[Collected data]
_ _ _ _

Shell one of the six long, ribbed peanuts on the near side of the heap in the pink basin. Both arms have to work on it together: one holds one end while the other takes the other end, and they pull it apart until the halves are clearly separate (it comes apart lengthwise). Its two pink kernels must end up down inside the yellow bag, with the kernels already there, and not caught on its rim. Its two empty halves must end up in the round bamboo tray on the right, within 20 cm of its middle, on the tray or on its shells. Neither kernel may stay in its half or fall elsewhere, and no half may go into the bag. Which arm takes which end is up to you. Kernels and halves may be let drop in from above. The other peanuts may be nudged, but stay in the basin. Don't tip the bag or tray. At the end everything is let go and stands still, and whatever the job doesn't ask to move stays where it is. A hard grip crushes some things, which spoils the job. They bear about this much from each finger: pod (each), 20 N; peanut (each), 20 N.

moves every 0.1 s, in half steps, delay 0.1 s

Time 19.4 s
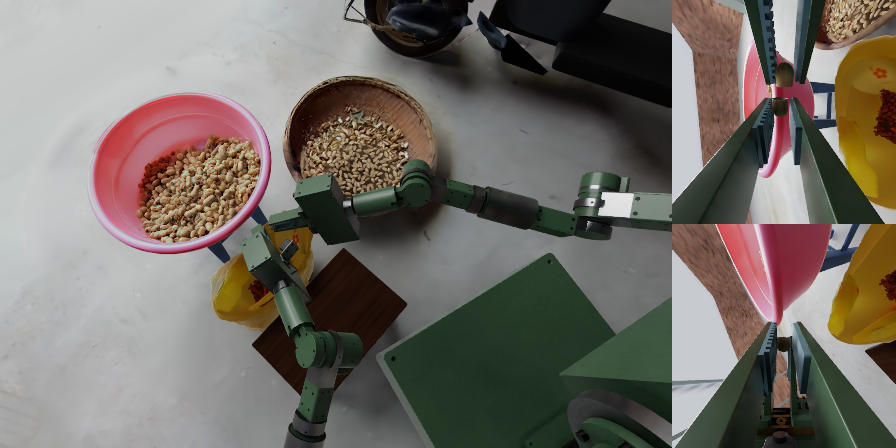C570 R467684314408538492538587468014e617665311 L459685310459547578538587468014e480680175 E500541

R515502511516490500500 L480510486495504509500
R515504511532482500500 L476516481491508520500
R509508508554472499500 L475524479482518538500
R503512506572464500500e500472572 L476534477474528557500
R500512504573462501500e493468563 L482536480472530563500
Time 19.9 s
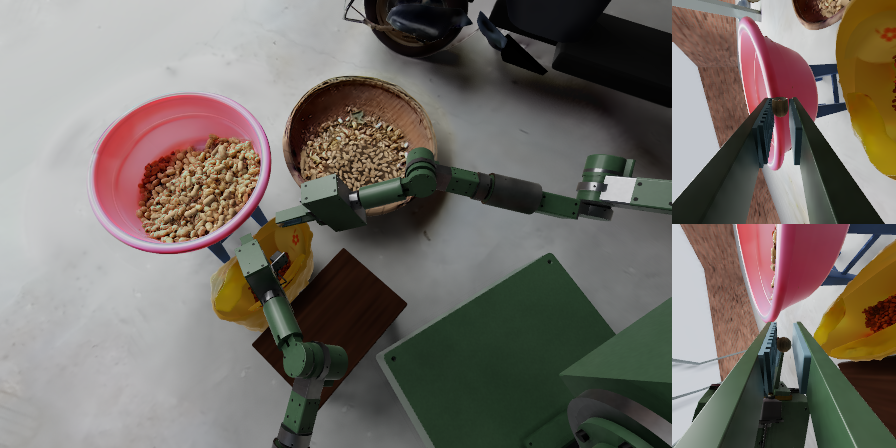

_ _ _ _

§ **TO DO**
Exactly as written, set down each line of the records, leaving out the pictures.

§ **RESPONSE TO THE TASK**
Shell one of the six long, ribbed peanuts on the near side of the heap in the pink basin. Both arms have to work on it together: one holds one end while the other takes the other end, and they pull it apart until the halves are clearly separate (it comes apart lengthwise). Its two pink kernels must end up down inside the yellow bag, with the kernels already there, and not caught on its rim. Its two empty halves must end up in the round bamboo tray on the right, within 20 cm of its middle, on the tray or on its shells. Neither kernel may stay in its half or fall elsewhere, and no half may go into the bag. Which arm takes which end is up to you. Kernels and halves may be let drop in from above. The other peanuts may be nudged, but stay in the basin. Don't tip the bag or tray. At the end everything is let go and stands still, and whatever the job doesn't ask to move stays where it is. A hard grip crushes some things, which spoils the job. They bear about this much from each finger: pod (each), 20 N; peanut (each), 20 N.

moves every 0.1 s, in half steps, delay 0.1 s

Time 19.4 s
C570 R467684314408538492538587468014e617665311 L459685310459547578538587468014e480680175 E500541

R515502511516490500500 L480510486495504509500
R515504511532482500500 L476516481491508520500
R509508508554472499500 L475524479482518538500
R503512506572464500500e500472572 L476534477474528557500
R500512504573462501500e493468563 L482536480472530563500
Time 19.9 s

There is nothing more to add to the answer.